Born to a family of Jewish bankers in Paris and formerly married to a Jewish banker Claude Ullmann, Lisette de Brinon was an inveterate socialite, surrounding herself with notables of the left (Léon Blum) and of the right (Pierre Drieu la Rochelle). Emmanuel Berl, best known for writing some of Philippe Pétain's early speeches, was a first cousin. She converted from Judaism to Catholicism.[1]

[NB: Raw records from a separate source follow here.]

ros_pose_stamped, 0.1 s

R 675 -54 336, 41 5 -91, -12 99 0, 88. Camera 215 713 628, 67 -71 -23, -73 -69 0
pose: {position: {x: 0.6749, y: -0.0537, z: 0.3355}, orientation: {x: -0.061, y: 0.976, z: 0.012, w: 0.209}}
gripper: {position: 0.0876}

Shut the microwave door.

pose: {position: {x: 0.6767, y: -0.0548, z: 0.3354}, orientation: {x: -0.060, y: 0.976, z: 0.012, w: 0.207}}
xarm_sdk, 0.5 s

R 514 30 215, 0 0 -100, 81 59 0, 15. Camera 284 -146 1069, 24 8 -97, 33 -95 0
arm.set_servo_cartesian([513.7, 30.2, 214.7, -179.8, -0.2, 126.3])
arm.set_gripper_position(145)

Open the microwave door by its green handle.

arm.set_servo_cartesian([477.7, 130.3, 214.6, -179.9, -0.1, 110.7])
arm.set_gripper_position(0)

Her second husband, Fernand, Marquis de Brinon, was a Catholic aristocrat who distinguished himself with an early scoop interview with Adolf Hitler, and became one of the architects of French collaboration after France's catastrophic defeat at the hands of the Nazis in June 1940. As the war progressed, the couple were distanced partly by Lisette's inconvenient Jewishness, and also because of Brinon's long-term affair with his secretary Simone Mittre. Lisette attempted to follow Brinon when the Vichy government fled to exile in the castle of the Sigmaringen enclave following the Allied liberation. Although she managed to risk death by entering Germany, she never reached the castle.

Brinon and her husband were captured by Allied Forces and taken to stand trial in Toulouse. She was imprisoned briefly while her husband was found guilty of treason and executed in 1947. She was a friend of another collaborator, Jacques Benoist-Méchin.

She died in 1982 in a nursing home in the Paris suburb of Montmorency.

[edit]

References

[edit]
  1. ^ "Lisette-de-Brinon".

Sources

[edit]
  • Bernard Ullmann, Lisette de Brinon, ma mère: Une Juive dans la tourmente de la Collaboration (Editions Complexe, Paris, 2004, ISBN 2-87027-997-3)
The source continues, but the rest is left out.